6.    Magic. By default, only characters with a POW of 16 or more can use magic. If Players are randomly rolling their characteristics, this means that magic using characters will be pretty rare, unless they make a grim bargain and begin trading away their other characteristics in the pursuit of magical power. I'm pretty happy with that – it matches the tone that my fantasy worlds, regardless of starting point, eventually take. And with magic as a power limited to just a handful of people it means that the assumptions of the game are roughly compatible with the assumptions behind most (D&Dish/’vanilla’) fantasy worlds.
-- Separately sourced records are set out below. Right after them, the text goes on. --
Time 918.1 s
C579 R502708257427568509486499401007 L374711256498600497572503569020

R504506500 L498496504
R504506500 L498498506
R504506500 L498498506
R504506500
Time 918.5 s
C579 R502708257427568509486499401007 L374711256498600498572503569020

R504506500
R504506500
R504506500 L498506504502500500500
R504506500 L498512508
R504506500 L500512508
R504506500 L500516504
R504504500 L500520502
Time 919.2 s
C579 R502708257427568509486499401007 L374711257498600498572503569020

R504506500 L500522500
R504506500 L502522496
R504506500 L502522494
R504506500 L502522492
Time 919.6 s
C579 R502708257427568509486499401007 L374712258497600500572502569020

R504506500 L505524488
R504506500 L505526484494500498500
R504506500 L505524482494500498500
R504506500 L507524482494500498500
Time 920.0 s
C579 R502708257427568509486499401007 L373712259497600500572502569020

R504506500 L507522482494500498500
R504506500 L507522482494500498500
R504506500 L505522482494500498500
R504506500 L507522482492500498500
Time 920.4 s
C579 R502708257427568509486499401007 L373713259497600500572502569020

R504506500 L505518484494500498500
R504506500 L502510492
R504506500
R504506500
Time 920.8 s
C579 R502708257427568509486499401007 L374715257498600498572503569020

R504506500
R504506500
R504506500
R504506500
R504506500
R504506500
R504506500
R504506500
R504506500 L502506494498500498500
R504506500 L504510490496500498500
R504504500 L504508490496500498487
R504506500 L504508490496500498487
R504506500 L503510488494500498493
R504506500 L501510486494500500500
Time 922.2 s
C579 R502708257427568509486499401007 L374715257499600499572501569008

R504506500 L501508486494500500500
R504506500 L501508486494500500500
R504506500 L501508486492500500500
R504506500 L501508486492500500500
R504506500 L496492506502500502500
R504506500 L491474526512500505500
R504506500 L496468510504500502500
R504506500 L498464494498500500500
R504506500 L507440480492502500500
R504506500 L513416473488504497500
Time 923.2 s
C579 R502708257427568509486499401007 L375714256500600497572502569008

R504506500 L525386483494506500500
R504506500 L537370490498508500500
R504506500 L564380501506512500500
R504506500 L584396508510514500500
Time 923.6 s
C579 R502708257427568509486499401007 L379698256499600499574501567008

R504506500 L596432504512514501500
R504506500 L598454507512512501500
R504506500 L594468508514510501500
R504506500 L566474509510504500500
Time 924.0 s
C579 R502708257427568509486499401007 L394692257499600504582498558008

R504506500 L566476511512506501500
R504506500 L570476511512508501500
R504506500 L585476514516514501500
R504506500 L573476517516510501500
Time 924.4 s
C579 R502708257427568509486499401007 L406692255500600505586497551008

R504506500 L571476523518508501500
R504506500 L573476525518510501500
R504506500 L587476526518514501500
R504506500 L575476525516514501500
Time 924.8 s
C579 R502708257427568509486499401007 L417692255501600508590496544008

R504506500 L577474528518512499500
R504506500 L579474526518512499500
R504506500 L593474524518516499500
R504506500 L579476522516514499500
There is only one type of magic in Magic World (barring Advanced Sorcery, or plugging in the Unknown East for Elric!, or the BRP Magic Book, or stuff from the BGB, or, or, or...). But, actually, that’s not quite true. There is only one mechanic for handling magic in Magic World. But that doesn’t stop a Referee creating a specialist spell lists for different types of magicians and magic users, changing the flavour text and so on. And it is certainly easier to do this than to grokk and incorporate the mechanically distinct magic systems in RQ6. 

This is not a review. But here’s something like the conclusion to a review: In a nutshell, the disappointments that I have with Magic World are largely a back-handed compliment; while I wanted a clean, revamped Elric!, Magic World appears a bit undercooked, perhaps because Chaosium haven’t backed the game with any great gusto. Which probably makes business sense – who wants to put too much of their resources into a competition with Legend (the $1 OGL D100 game!), RQ6 (a game of supreme polish), and OQ2 (the quickest and easiest system for running D100 fantasy, and it is OGL too!)? I don’t expect Chaosium to invest great resources into fighting a losing battle because it’ll please my idiosyncratic desires for a relatively low magic D100 game of medium crunch that uses the resistance table! But I’m glad that they let Ben Monroe resurrect the Elric! system, and hope that Magic World releases are part of the BRP catalogue for some time to come.

But update the .pdf with the errata, already!